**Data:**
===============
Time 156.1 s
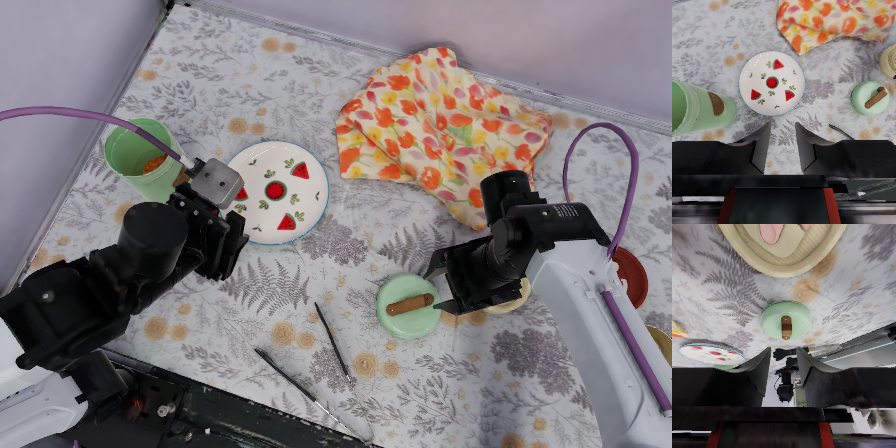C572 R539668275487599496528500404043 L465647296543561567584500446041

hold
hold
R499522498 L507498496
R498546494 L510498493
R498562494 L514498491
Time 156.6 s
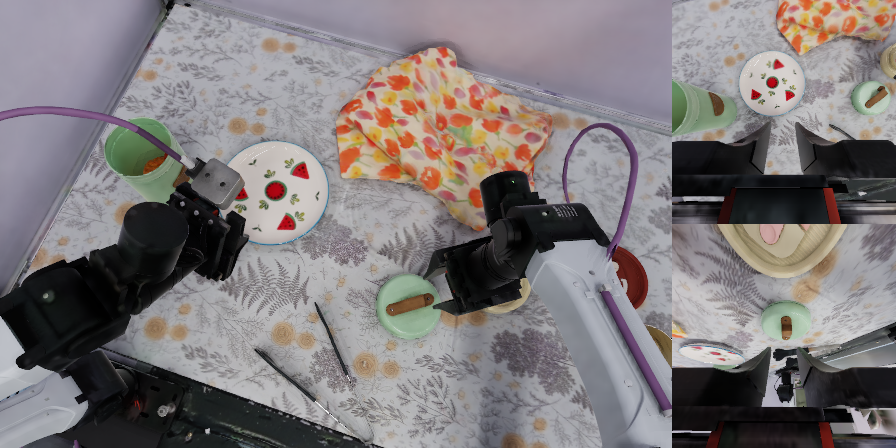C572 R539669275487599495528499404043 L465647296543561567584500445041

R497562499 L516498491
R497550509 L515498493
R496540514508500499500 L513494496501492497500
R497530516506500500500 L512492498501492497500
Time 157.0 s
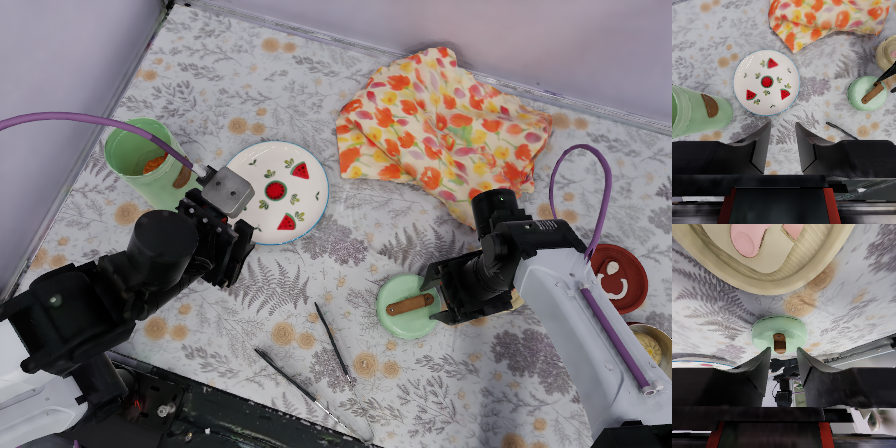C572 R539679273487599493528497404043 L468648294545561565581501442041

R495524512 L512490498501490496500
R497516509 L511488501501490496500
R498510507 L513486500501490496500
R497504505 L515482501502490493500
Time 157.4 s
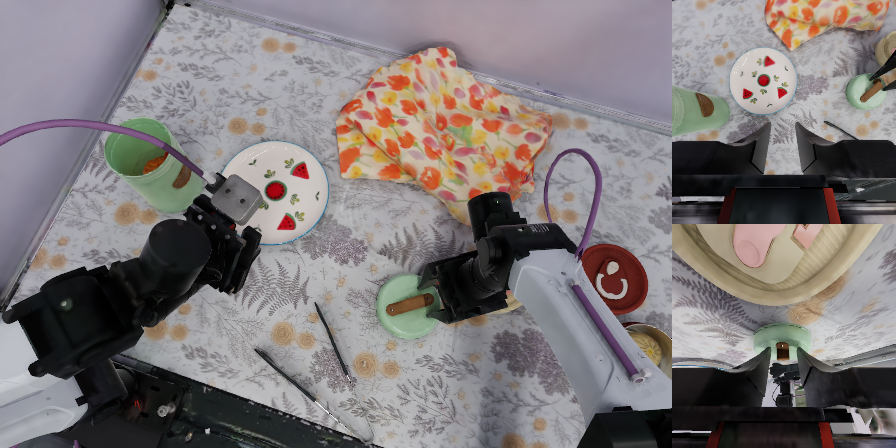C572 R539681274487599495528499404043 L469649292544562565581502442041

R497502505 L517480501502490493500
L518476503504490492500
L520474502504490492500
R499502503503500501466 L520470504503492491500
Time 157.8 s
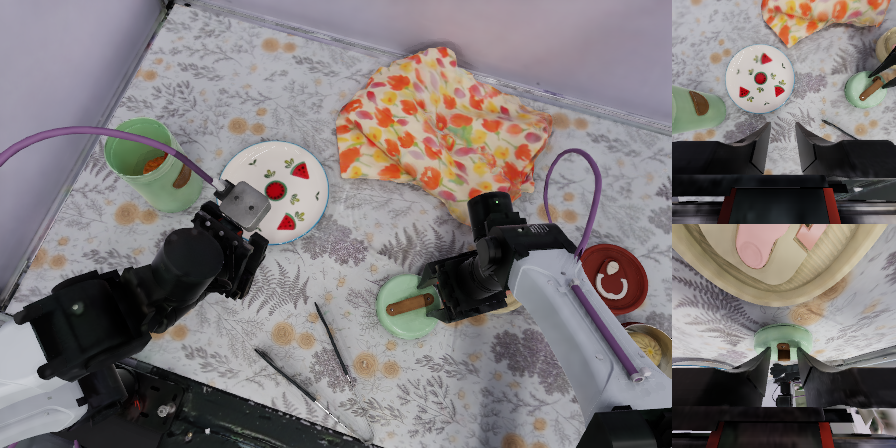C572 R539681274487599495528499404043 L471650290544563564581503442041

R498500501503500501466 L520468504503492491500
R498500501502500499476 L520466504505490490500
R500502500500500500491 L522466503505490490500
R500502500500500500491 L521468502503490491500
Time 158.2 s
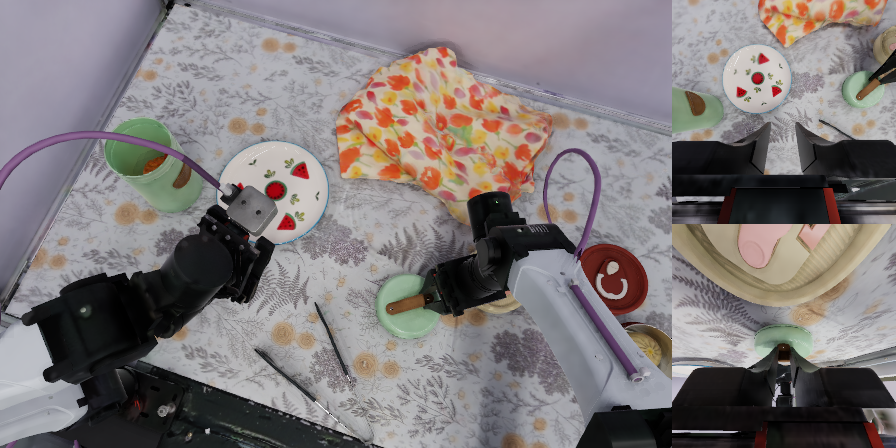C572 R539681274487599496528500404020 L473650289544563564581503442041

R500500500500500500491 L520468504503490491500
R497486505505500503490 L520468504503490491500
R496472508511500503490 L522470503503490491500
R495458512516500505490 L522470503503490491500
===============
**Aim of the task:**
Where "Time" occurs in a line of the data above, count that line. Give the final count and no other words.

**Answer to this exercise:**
6